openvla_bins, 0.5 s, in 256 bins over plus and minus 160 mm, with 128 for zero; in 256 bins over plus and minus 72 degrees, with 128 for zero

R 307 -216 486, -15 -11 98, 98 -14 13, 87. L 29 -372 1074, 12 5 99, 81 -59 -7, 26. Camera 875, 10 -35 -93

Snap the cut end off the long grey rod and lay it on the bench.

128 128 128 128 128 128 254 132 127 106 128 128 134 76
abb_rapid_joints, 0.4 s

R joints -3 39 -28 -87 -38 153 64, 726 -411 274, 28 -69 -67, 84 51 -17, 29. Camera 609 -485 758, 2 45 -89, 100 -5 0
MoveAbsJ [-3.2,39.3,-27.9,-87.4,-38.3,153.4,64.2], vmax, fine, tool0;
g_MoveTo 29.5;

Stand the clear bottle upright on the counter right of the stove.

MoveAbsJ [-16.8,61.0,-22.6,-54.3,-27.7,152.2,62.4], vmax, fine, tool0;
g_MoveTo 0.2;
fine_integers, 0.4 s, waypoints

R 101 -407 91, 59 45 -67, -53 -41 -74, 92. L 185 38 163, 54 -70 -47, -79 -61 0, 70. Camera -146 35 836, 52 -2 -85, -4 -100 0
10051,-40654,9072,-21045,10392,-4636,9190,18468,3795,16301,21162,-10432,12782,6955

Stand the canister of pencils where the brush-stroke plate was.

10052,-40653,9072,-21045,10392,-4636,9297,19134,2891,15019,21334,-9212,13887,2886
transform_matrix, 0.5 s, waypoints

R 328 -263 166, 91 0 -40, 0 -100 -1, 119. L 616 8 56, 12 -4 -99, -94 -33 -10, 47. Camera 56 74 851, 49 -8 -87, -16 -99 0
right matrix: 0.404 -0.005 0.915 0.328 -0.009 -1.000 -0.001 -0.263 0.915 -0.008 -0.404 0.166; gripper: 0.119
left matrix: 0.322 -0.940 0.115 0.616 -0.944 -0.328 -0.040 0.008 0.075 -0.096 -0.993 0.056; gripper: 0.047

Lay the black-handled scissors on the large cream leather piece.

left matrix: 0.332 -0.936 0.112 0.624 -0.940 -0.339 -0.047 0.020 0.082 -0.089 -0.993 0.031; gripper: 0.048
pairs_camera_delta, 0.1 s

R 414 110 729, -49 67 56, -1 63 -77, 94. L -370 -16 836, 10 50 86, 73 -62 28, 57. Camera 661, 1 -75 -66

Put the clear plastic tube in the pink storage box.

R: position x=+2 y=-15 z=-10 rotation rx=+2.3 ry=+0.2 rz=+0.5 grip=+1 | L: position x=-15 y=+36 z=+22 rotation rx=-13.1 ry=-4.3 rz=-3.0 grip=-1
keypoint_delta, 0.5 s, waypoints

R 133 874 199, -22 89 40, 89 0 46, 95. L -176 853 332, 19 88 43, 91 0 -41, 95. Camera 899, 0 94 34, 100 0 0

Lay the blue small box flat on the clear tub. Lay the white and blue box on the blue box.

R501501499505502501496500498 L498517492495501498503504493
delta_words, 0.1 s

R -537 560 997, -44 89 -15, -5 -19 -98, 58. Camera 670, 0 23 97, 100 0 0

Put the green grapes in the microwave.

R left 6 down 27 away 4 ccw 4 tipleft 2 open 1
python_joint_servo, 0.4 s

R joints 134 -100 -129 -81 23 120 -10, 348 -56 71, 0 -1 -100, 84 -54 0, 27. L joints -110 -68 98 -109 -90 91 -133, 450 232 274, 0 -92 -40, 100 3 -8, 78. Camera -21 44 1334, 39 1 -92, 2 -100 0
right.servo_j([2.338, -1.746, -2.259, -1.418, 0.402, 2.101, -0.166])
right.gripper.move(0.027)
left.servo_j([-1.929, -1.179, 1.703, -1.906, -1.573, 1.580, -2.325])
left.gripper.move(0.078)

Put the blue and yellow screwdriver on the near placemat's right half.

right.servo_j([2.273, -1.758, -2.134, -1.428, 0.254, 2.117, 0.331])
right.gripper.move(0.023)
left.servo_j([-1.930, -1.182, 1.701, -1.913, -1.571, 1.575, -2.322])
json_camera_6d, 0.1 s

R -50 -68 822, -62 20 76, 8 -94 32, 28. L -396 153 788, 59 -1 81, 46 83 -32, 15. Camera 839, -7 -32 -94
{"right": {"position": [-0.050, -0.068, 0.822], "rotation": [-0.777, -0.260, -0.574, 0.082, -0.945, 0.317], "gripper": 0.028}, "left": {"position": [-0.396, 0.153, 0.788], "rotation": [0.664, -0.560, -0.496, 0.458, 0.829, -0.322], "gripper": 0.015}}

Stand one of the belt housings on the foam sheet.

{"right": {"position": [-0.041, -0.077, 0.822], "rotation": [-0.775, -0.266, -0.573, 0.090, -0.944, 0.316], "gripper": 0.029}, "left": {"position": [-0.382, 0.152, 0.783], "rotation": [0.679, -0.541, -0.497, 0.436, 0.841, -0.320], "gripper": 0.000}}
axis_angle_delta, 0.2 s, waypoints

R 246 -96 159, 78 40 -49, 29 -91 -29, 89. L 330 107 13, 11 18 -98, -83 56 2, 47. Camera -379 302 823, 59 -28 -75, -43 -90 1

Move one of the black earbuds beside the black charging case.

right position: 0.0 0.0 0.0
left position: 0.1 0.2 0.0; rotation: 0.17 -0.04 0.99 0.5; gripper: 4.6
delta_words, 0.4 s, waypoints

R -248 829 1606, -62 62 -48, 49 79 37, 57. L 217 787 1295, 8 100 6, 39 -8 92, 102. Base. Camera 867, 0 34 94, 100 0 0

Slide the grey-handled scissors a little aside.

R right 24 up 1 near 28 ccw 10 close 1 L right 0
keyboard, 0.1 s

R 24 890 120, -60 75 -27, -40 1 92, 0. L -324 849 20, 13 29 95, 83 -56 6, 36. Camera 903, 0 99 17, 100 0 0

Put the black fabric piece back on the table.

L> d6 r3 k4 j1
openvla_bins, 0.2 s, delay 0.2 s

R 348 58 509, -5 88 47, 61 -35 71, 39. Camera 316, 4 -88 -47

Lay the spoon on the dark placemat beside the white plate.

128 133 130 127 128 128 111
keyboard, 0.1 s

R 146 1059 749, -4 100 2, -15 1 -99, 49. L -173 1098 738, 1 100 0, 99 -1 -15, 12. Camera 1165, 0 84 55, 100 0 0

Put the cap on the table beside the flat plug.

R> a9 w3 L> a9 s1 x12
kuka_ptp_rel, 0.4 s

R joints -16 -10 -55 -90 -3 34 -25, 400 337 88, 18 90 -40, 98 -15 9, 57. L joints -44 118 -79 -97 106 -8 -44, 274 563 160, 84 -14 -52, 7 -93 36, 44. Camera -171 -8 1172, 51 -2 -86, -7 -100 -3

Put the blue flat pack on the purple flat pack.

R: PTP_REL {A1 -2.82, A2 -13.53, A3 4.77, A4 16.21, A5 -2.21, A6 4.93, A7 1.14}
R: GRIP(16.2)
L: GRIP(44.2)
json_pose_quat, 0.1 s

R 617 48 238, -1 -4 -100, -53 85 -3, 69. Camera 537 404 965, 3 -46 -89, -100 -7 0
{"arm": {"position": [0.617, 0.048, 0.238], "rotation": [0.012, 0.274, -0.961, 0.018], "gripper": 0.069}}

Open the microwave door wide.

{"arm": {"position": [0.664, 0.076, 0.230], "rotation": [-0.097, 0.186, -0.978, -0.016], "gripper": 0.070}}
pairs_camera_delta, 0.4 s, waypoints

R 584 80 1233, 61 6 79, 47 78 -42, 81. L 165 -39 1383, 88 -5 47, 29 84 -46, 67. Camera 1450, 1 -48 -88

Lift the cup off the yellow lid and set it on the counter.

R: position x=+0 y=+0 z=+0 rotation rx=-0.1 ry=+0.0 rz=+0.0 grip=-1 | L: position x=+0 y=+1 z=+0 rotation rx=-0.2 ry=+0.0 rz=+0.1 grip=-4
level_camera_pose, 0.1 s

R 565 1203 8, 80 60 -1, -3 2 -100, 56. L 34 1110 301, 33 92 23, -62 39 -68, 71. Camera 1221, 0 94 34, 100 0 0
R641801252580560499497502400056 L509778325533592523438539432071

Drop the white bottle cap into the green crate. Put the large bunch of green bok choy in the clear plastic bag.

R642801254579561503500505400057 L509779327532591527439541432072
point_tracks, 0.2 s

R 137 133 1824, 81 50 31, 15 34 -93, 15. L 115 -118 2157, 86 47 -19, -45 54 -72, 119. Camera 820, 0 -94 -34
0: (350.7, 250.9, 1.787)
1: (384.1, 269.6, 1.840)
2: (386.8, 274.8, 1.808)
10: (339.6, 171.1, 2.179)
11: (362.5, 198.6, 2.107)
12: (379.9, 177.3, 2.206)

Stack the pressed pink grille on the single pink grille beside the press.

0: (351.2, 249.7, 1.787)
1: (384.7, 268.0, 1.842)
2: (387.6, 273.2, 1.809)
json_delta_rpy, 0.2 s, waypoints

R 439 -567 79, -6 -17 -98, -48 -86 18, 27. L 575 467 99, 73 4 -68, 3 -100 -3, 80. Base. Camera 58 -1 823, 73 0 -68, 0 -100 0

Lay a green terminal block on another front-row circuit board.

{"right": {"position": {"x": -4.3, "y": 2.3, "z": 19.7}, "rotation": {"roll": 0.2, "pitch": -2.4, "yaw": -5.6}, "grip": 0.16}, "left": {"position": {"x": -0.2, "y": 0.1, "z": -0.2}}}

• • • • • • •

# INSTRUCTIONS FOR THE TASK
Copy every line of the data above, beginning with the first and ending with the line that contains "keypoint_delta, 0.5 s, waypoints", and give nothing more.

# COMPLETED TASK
openvla_bins, 0.5 s, in 256 bins over plus and minus 160 mm, with 128 for zero; in 256 bins over plus and minus 72 degrees, with 128 for zero

R 307 -216 486, -15 -11 98, 98 -14 13, 87. L 29 -372 1074, 12 5 99, 81 -59 -7, 26. Camera 875, 10 -35 -93

Snap the cut end off the long grey rod and lay it on the bench.

128 128 128 128 128 128 254 132 127 106 128 128 134 76
abb_rapid_joints, 0.4 s

R joints -3 39 -28 -87 -38 153 64, 726 -411 274, 28 -69 -67, 84 51 -17, 29. Camera 609 -485 758, 2 45 -89, 100 -5 0
MoveAbsJ [-3.2,39.3,-27.9,-87.4,-38.3,153.4,64.2], vmax, fine, tool0;
g_MoveTo 29.5;

Stand the clear bottle upright on the counter right of the stove.

MoveAbsJ [-16.8,61.0,-22.6,-54.3,-27.7,152.2,62.4], vmax, fine, tool0;
g_MoveTo 0.2;
fine_integers, 0.4 s, waypoints

R 101 -407 91, 59 45 -67, -53 -41 -74, 92. L 185 38 163, 54 -70 -47, -79 -61 0, 70. Camera -146 35 836, 52 -2 -85, -4 -100 0
10051,-40654,9072,-21045,10392,-4636,9190,18468,3795,16301,21162,-10432,12782,6955

Stand the canister of pencils where the brush-stroke plate was.

10052,-40653,9072,-21045,10392,-4636,9297,19134,2891,15019,21334,-9212,13887,2886
transform_matrix, 0.5 s, waypoints

R 328 -263 166, 91 0 -40, 0 -100 -1, 119. L 616 8 56, 12 -4 -99, -94 -33 -10, 47. Camera 56 74 851, 49 -8 -87, -16 -99 0
right matrix: 0.404 -0.005 0.915 0.328 -0.009 -1.000 -0.001 -0.263 0.915 -0.008 -0.404 0.166; gripper: 0.119
left matrix: 0.322 -0.940 0.115 0.616 -0.944 -0.328 -0.040 0.008 0.075 -0.096 -0.993 0.056; gripper: 0.047

Lay the black-handled scissors on the large cream leather piece.

left matrix: 0.332 -0.936 0.112 0.624 -0.940 -0.339 -0.047 0.020 0.082 -0.089 -0.993 0.031; gripper: 0.048
pairs_camera_delta, 0.1 s

R 414 110 729, -49 67 56, -1 63 -77, 94. L -370 -16 836, 10 50 86, 73 -62 28, 57. Camera 661, 1 -75 -66

Put the clear plastic tube in the pink storage box.

R: position x=+2 y=-15 z=-10 rotation rx=+2.3 ry=+0.2 rz=+0.5 grip=+1 | L: position x=-15 y=+36 z=+22 rotation rx=-13.1 ry=-4.3 rz=-3.0 grip=-1
keypoint_delta, 0.5 s, waypoints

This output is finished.